El último Riquer
El 22 de abril del 2005 Martín de Riquer, flanqueado por su editor Jaume Vallcorba y su amigo y colega José Enrique Ruiz Domènec, caminó lentamente desde el salón de Carlos III, donde había sido agasajado, hasta el Saló de Cent del Ajuntament de Barcelona. Allí ocupó su lugar tras una mesa cubierta con terciopelo rojo, a la que se sentaban además el alcalde, Joan Clos, y el concejal de cultura Ferran Mascarell. Yo también me senté, para entrevistarle en aquel acto central del Año del Libro y la Lectura. El ayuntamiento había propulsado esta celebración haciéndola coincidir con el cuarto centenario de la publicación del Quijote, esa road novel de la España barroca donde sólo aparece una ciudad reconocible, la capital catalana. Estaba claro que aquel año, para el tradicional pregón de Sant Jordi que organiza Biblioteques de Barcelona, no había mejor candidato que el mayor cervantista vivo. Poco antes había recibido el homenaje del congreso “Cervantes, el Quijote y Barcelona”, impulsado por su discípula Carme Riera.

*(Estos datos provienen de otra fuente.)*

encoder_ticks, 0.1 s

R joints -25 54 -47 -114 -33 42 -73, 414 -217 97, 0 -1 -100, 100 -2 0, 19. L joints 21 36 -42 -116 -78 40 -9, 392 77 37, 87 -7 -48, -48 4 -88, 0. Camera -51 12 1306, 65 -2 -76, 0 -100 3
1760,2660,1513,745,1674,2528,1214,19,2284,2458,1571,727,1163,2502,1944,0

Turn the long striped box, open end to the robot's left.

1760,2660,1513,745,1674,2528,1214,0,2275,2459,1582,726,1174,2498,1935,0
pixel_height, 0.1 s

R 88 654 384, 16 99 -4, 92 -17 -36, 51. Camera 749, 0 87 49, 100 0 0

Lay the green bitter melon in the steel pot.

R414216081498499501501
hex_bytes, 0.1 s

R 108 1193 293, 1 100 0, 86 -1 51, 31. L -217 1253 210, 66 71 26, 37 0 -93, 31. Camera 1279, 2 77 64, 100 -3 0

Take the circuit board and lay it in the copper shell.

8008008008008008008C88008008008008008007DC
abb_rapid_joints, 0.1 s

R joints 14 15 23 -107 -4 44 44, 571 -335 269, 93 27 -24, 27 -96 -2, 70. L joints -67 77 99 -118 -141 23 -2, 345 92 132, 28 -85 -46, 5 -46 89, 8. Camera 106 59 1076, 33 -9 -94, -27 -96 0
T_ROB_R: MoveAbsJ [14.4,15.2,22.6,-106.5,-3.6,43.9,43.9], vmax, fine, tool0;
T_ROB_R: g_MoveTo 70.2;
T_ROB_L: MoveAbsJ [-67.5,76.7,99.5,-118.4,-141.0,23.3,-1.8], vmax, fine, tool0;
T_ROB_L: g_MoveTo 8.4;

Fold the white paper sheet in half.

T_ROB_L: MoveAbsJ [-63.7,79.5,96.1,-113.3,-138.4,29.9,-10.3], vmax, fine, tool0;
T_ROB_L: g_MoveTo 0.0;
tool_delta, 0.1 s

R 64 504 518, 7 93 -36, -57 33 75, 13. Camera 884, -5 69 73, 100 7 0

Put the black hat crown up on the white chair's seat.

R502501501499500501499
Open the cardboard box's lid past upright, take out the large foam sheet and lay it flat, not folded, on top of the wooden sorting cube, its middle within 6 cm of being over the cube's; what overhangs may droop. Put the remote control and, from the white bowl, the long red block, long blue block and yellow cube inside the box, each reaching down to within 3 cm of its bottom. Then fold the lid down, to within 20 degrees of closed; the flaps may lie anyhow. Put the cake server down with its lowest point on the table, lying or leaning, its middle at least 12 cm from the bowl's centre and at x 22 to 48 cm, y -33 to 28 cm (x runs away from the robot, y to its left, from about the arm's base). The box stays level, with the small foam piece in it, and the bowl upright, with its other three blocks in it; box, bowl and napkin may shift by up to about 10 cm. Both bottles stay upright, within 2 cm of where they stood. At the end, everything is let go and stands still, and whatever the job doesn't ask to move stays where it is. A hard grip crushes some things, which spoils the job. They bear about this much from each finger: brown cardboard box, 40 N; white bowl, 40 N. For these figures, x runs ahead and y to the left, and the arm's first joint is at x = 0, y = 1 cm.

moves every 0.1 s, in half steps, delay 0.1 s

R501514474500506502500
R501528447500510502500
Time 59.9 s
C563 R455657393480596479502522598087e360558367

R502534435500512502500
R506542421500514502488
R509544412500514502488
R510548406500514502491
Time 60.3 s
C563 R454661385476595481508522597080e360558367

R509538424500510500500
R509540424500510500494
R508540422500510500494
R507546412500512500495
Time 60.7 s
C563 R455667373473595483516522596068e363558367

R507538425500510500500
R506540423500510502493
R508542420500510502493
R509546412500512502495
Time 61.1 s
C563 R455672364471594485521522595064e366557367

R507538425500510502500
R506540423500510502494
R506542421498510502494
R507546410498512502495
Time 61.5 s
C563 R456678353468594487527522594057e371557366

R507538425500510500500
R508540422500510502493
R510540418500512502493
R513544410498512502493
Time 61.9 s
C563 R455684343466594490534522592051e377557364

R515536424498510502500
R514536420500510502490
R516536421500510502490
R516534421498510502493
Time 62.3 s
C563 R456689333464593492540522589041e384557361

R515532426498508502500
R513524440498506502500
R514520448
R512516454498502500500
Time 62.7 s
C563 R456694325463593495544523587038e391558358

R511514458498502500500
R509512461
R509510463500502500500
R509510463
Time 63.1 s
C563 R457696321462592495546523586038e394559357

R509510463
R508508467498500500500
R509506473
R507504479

En el ayuntamiento Riquer habló unos veinticinco minutos. Fue, creo, la última de sus intervenciones públicas de una cierta amplitud. Sabíamos que no quería extenderse demasiado. Se cansaba. Pero estuvo agudo y divertido, rememorando sus lecturas clásicas, las prácticas –el Diccionario de la RAE al que volvía una y otra vez– y las policiacas –sobre todo Conan Doyle–. Recordó a los trovadores que recitaban “para conseguir prestigio”, y el curioso caso del “corazón rustido” de Guillem de Cabestany, que un marido celoso dio de comer a la esposa que le engañaba con el poeta después de asesinarle. “Tras revelarle la situación, le preguntó: ‘¿Qué te ha parecido’. ‘Tan exquisito que no volveré a comer nada más’, dijo ella antes de lanzarse por la ventana”. El público asistía fascinado y le dedicó una espléndida ovación.
En los textos de Riquer abundan las escenas de crueldad medieval como esta. Están muy presentes en su recopilación de testimonios directos Reportajes de la historia. Allí recoge el de Pere Miquel Carbonell sobre el atentado contra Fernando el Católico el 7 de diciembre de 1492. Un nativo del Vallès, Juan Canyamàs, le hirió de gravedad con su espada en las escaleras del palacio real. Era un desequilibrado, y aunque el monarca le perdonó, el Consejo Real optó por un castigo ejemplar: le subieron a un carro y le pasearon por toda Barcelona, cortándole un trozo de cuerpo (manos, brazos, ojos) en cada esquina importante; finalmente el pueblo apedreó lo que quedaba (?) de él. Una historia tremenda.
No sé que hubiera dicho Riquer del veto municipal al rodaje de la serie Isabel– donde se relatará este episodio–, en sus interiores naturales. Las justificaciones esgrimidas son tan etéreas que todo el mundo da por supuesta la pura y dura censura ideológica de un alcalde nacionalista contra una serie “imperial”. Espero que no sea así. Pero en cualquier caso el actual ayuntamiento parece practicar un puritanismo cultural asimétrico: cuando se ha bendecido entusiásticamente la envoltura de la estatua de Colón con los colores del Barça, no suena muy sincero poner pegas de rigor histórico a una correcta ficción televisiva en la que intervienen actores catalanes tan buenos como Ramon Madaula. Aunque su argumento incluya la creación de España.